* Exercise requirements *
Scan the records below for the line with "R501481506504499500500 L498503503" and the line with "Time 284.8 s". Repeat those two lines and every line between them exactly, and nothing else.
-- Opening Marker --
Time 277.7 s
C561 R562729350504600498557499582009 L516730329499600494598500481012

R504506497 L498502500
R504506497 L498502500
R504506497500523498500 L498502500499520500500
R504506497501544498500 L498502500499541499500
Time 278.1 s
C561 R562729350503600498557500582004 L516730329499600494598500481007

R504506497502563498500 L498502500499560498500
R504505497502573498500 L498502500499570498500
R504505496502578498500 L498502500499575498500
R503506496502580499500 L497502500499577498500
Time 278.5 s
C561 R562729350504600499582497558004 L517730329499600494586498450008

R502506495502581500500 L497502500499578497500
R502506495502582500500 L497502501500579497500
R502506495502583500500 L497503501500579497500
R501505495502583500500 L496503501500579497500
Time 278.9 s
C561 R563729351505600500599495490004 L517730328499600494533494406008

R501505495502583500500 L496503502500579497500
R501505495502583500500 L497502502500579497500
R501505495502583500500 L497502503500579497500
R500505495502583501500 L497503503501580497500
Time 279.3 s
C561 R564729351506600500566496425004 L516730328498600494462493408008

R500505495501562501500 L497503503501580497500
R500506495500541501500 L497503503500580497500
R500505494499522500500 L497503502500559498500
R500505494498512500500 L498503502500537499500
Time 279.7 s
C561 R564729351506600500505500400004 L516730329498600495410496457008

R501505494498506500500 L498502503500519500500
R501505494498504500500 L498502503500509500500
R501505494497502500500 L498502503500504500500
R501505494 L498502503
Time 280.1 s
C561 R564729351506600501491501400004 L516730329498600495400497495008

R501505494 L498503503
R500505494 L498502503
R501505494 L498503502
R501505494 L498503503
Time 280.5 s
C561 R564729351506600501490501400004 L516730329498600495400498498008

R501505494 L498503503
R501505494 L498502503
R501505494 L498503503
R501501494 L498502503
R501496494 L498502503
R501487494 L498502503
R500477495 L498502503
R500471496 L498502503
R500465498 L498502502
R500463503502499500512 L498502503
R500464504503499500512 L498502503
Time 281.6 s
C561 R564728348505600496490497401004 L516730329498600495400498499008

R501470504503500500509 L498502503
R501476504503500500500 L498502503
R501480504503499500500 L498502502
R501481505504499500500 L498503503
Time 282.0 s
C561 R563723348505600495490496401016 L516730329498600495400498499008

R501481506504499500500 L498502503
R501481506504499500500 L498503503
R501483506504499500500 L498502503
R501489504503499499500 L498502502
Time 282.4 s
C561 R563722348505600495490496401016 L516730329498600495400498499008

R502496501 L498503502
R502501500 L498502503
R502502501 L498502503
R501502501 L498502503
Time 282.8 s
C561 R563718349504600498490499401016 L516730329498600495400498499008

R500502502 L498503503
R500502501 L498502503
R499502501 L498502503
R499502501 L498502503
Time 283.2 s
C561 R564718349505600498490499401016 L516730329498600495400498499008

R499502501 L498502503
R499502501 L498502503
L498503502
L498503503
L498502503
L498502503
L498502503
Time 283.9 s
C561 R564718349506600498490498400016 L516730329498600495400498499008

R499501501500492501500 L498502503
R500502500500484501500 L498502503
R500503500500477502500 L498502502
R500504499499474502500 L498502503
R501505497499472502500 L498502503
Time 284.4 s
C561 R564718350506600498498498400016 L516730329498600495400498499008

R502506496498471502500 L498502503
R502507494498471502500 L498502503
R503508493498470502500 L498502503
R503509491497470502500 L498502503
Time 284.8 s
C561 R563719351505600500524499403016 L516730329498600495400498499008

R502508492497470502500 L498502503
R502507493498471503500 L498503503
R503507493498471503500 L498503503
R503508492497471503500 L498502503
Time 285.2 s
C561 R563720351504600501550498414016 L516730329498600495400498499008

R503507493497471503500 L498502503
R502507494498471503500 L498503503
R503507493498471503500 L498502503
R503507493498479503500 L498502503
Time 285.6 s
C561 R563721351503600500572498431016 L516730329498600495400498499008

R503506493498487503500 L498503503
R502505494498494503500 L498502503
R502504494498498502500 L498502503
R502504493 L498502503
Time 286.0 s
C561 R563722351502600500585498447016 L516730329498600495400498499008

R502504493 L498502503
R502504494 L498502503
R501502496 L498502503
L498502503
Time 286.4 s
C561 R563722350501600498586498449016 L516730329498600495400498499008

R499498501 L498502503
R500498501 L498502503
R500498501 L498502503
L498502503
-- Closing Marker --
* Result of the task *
R501481506504499500500 L498503503
R501483506504499500500 L498502503
R501489504503499499500 L498502502
Time 282.4 s
C561 R563722348505600495490496401016 L516730329498600495400498499008

R502496501 L498503502
R502501500 L498502503
R502502501 L498502503
R501502501 L498502503
Time 282.8 s
C561 R563718349504600498490499401016 L516730329498600495400498499008

R500502502 L498503503
R500502501 L498502503
R499502501 L498502503
R499502501 L498502503
Time 283.2 s
C561 R564718349505600498490499401016 L516730329498600495400498499008

R499502501 L498502503
R499502501 L498502503
L498503502
L498503503
L498502503
L498502503
L498502503
Time 283.9 s
C561 R564718349506600498490498400016 L516730329498600495400498499008

R499501501500492501500 L498502503
R500502500500484501500 L498502503
R500503500500477502500 L498502502
R500504499499474502500 L498502503
R501505497499472502500 L498502503
Time 284.4 s
C561 R564718350506600498498498400016 L516730329498600495400498499008

R502506496498471502500 L498502503
R502507494498471502500 L498502503
R503508493498470502500 L498502503
R503509491497470502500 L498502503
Time 284.8 s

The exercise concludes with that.